Purchasing affordable and acceptable spectacles requires the following:

  • knowledge of the market (knowing your environment and the trends that exist therein)
  • ensuring that the product is cosmetically appealing
  • knowledge about what customers can afford
  • an easy-to-use and accessible procurement system
  • coordination of efforts (because higher volumes drive prices down)
  • warehousing and stock control
  • open communication and networking.

The ICEE experience

Analysing the data from various projects can provide us with significant information on purchasing trends. This knowledge can then be used to make informed decisions.

In order to gain better knowledge of the market and to understand dispensing challenges, the International Centre for Eyecare Education (ICEE) analysed data from their project with the KwaZulu-Natal Red Cross Air Mercy Service and conducted a market analysis. In this project, a total of 4,458 patients were examined between 2005 and 2006 and 1,981 pairs of spectacles were dispensed. The dispensing patterns are depicted in Figure 1.

Other factors, such as the age of the patient and what the target market could afford, were also used to determine purchasing trends. Consultations with partner organisations resulted in a wealth of knowledge about current ordering volumes and prices.

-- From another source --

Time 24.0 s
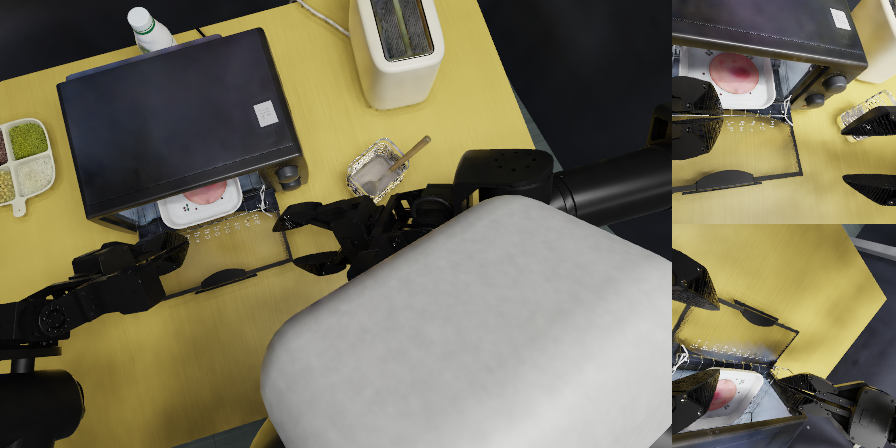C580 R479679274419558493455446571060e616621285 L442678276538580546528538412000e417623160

Figure 1. Analysis of dispensing patterns
Figure 1. Analysis of dispensing patterns

The response

As a result of this analysis, ICEE decided to create a system that would have the potential to address both African and global needs: the Global Resource Centre (www.iceegrc.org). The Global Resource Centre (GRC) aims to act as a centralised purchasing and shipping centre which allows like-minded organisations to pool their buying power. The GRC is a collaborative endeavour; it is supported by Sightsavers International (SSI) and Christian Blind Mission (CBM), and it is managed by ICEE. The GRC aims to:

  • use large volumes to drive down unit costs
  • use large volumes to drive down shipping costs
  • eliminate the duplication of effort and resources between NGOs
  • promote the tracking of worldwide trends to inform purchasing decisions and resource allocations
  • be a single contact for the procurement of devices and equipment from multiple suppliers
  • give both large and small customers access to spectacles at the same low prices
  • ensure quality checks
  • promote easy ordering of products via the web.

Key lessons

Pilot projects were conducted to test the GRC system. The key lessons learnt were:

  1. It is imperative to have offices and a distribution network in the country from which one is sourcing. This forms a critical part of the supply chain. Prior to the dispatch of every order, the products supplied can be scrutinisedto assure quality. New trends in products can be adequately assessed and exploited to the benefit of the programme.
  2. Transportation, shipping, and other costs need to be kept to a minimum, as an inexpensive product could become very costly by the time it reaches the purchaser.
  3. A huge stock (inventory) is required, which requires sufficient funds and space as well as stringent stock control. ICEE, CBM, and SSI are assisting with funding to address this issue.

Conclusion

There are two key aspects to sourcing affordable spectacles. The first is to have a one-stop system that addresses the issues of affordability, accessibility, and acceptability. The second is to know the patterns and trends within the target market, as this influences the financial outlay, the type of stock carried, and stock levels.